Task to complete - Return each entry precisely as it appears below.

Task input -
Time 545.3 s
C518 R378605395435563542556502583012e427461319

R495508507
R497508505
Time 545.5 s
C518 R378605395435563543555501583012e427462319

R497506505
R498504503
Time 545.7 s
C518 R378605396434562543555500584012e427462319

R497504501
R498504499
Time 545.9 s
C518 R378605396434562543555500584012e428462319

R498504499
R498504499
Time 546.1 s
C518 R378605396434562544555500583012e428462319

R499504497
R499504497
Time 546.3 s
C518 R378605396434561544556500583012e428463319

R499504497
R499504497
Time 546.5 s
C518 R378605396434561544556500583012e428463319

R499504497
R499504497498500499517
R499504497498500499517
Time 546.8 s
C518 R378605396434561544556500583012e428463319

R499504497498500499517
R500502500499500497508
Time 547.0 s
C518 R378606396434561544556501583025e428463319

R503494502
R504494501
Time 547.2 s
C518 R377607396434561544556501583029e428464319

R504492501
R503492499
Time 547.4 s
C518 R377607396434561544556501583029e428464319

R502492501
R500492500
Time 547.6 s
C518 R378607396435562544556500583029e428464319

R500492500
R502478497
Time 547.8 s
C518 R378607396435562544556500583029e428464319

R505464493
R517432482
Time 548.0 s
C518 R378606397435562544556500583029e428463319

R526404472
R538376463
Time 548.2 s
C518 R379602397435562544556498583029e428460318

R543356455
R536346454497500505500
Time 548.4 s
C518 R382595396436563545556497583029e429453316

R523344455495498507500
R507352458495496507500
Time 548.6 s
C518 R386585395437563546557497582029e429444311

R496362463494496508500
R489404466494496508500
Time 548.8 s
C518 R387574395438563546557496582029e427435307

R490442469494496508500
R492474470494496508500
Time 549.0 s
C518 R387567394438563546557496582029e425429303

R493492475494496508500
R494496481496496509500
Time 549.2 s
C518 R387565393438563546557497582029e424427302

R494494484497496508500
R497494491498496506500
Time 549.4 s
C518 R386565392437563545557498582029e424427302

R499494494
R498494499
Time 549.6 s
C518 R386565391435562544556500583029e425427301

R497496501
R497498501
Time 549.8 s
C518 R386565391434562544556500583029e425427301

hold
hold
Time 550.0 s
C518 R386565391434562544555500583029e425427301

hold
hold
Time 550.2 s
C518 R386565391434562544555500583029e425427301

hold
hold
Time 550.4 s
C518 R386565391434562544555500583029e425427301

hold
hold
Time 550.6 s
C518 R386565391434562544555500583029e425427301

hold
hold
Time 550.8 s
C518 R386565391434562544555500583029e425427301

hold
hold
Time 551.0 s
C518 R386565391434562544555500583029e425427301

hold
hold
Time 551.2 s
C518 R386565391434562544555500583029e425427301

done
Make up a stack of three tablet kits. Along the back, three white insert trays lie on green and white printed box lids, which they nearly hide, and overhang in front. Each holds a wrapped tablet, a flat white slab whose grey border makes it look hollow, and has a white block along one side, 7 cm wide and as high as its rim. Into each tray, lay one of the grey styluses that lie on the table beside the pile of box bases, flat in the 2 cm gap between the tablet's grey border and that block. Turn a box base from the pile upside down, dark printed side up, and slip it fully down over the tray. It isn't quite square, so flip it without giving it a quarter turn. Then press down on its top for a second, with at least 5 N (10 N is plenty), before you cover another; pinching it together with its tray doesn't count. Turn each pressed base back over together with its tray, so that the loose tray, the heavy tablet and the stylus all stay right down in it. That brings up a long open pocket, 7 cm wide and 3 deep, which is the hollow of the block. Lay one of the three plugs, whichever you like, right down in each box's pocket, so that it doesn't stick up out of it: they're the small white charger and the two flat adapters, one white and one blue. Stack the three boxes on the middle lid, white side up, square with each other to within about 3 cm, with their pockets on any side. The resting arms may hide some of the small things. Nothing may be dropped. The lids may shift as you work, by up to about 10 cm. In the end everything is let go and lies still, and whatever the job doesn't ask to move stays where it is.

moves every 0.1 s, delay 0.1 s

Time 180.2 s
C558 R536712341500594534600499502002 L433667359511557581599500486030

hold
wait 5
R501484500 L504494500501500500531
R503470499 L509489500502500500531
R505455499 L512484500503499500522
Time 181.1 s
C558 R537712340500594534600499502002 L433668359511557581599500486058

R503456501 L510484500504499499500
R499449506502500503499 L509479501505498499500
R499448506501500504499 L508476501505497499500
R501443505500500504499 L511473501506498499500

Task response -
Time 545.3 s
C518 R378605395435563542556502583012e427461319

R495508507
R497508505
Time 545.5 s
C518 R378605395435563543555501583012e427462319

R497506505
R498504503
Time 545.7 s
C518 R378605396434562543555500584012e427462319

R497504501
R498504499
Time 545.9 s
C518 R378605396434562543555500584012e428462319

R498504499
R498504499
Time 546.1 s
C518 R378605396434562544555500583012e428462319

R499504497
R499504497
Time 546.3 s
C518 R378605396434561544556500583012e428463319

R499504497
R499504497
Time 546.5 s
C518 R378605396434561544556500583012e428463319

R499504497
R499504497498500499517
R499504497498500499517
Time 546.8 s
C518 R378605396434561544556500583012e428463319

R499504497498500499517
R500502500499500497508
Time 547.0 s
C518 R378606396434561544556501583025e428463319

R503494502
R504494501
Time 547.2 s
C518 R377607396434561544556501583029e428464319

R504492501
R503492499
Time 547.4 s
C518 R377607396434561544556501583029e428464319

R502492501
R500492500
Time 547.6 s
C518 R378607396435562544556500583029e428464319

R500492500
R502478497
Time 547.8 s
C518 R378607396435562544556500583029e428464319

R505464493
R517432482
Time 548.0 s
C518 R378606397435562544556500583029e428463319

R526404472
R538376463
Time 548.2 s
C518 R379602397435562544556498583029e428460318

R543356455
R536346454497500505500
Time 548.4 s
C518 R382595396436563545556497583029e429453316

R523344455495498507500
R507352458495496507500
Time 548.6 s
C518 R386585395437563546557497582029e429444311

R496362463494496508500
R489404466494496508500
Time 548.8 s
C518 R387574395438563546557496582029e427435307

R490442469494496508500
R492474470494496508500
Time 549.0 s
C518 R387567394438563546557496582029e425429303

R493492475494496508500
R494496481496496509500
Time 549.2 s
C518 R387565393438563546557497582029e424427302

R494494484497496508500
R497494491498496506500
Time 549.4 s
C518 R386565392437563545557498582029e424427302

R499494494
R498494499
Time 549.6 s
C518 R386565391435562544556500583029e425427301

R497496501
R497498501
Time 549.8 s
C518 R386565391434562544556500583029e425427301

hold
hold
Time 550.0 s
C518 R386565391434562544555500583029e425427301

hold
hold
Time 550.2 s
C518 R386565391434562544555500583029e425427301

hold
hold
Time 550.4 s
C518 R386565391434562544555500583029e425427301

hold
hold
Time 550.6 s
C518 R386565391434562544555500583029e425427301

hold
hold
Time 550.8 s
C518 R386565391434562544555500583029e425427301

hold
hold
Time 551.0 s
C518 R386565391434562544555500583029e425427301

hold
hold
Time 551.2 s
C518 R386565391434562544555500583029e425427301

done
Make up a stack of three tablet kits. Along the back, three white insert trays lie on green and white printed box lids, which they nearly hide, and overhang in front. Each holds a wrapped tablet, a flat white slab whose grey border makes it look hollow, and has a white block along one side, 7 cm wide and as high as its rim. Into each tray, lay one of the grey styluses that lie on the table beside the pile of box bases, flat in the 2 cm gap between the tablet's grey border and that block. Turn a box base from the pile upside down, dark printed side up, and slip it fully down over the tray. It isn't quite square, so flip it without giving it a quarter turn. Then press down on its top for a second, with at least 5 N (10 N is plenty), before you cover another; pinching it together with its tray doesn't count. Turn each pressed base back over together with its tray, so that the loose tray, the heavy tablet and the stylus all stay right down in it. That brings up a long open pocket, 7 cm wide and 3 deep, which is the hollow of the block. Lay one of the three plugs, whichever you like, right down in each box's pocket, so that it doesn't stick up out of it: they're the small white charger and the two flat adapters, one white and one blue. Stack the three boxes on the middle lid, white side up, square with each other to within about 3 cm, with their pockets on any side. The resting arms may hide some of the small things. Nothing may be dropped. The lids may shift as you work, by up to about 10 cm. In the end everything is let go and lies still, and whatever the job doesn't ask to move stays where it is.

moves every 0.1 s, delay 0.1 s

Time 180.2 s
C558 R536712341500594534600499502002 L433667359511557581599500486030

hold
wait 5
R501484500 L504494500501500500531
R503470499 L509489500502500500531
R505455499 L512484500503499500522
Time 181.1 s
C558 R537712340500594534600499502002 L433668359511557581599500486058

R503456501 L510484500504499499500
R499449506502500503499 L509479501505498499500
R499448506501500504499 L508476501505497499500
R501443505500500504499 L511473501506498499500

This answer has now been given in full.